Some countries have responded to excess mortality studies with greater accountability and transparency. After earlier excess deaths analyses suggested that Peru was underreporting its COVID deaths by a factor of 2.7, the South American nation went through its medical and death records in detail and revised its death toll in May 2021 to a figure closely matching the excess deaths analysis. It is now reporting the highest official per-capita death rate from COVID of any nation. “Peru did what I would have liked every country to do,” Karlinsky said.

The WHO’s new estimates of total excess pandemic deaths will include people who died from other causes because health systems were overwhelmed, as well as people killed by the coronavirus.

Karlinsky, who is an economist, said he started analyzing excess deaths because he wondered whether “the cure was worse than the disease” — in particular, he feared that lockdowns could cause more deaths than the coronavirus, in part through increases in suicides. But the data told a very different story.

In countries like New Zealand that had strict lockdowns but low levels of COVID, there is no excess deaths signal.

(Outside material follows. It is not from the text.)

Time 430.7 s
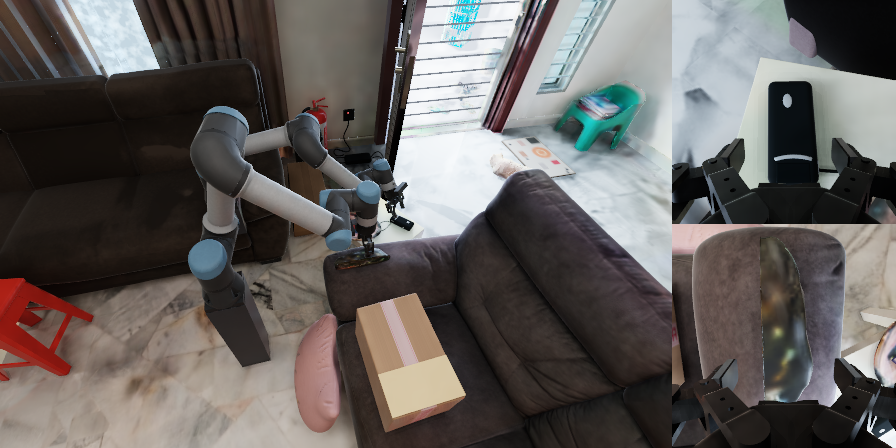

There is also no evidence of a global epidemic of suicide during the pandemic — in the US, suicides actually decreased. Only in a few countries like Nicaragua, where people seem to have avoided going to the hospital because they were worried about getting infected, are there signs that deaths from other causes such as heart disease have increased, according to Karlinsky.

“Excess mortality is about equal to COVID mortality,” he added.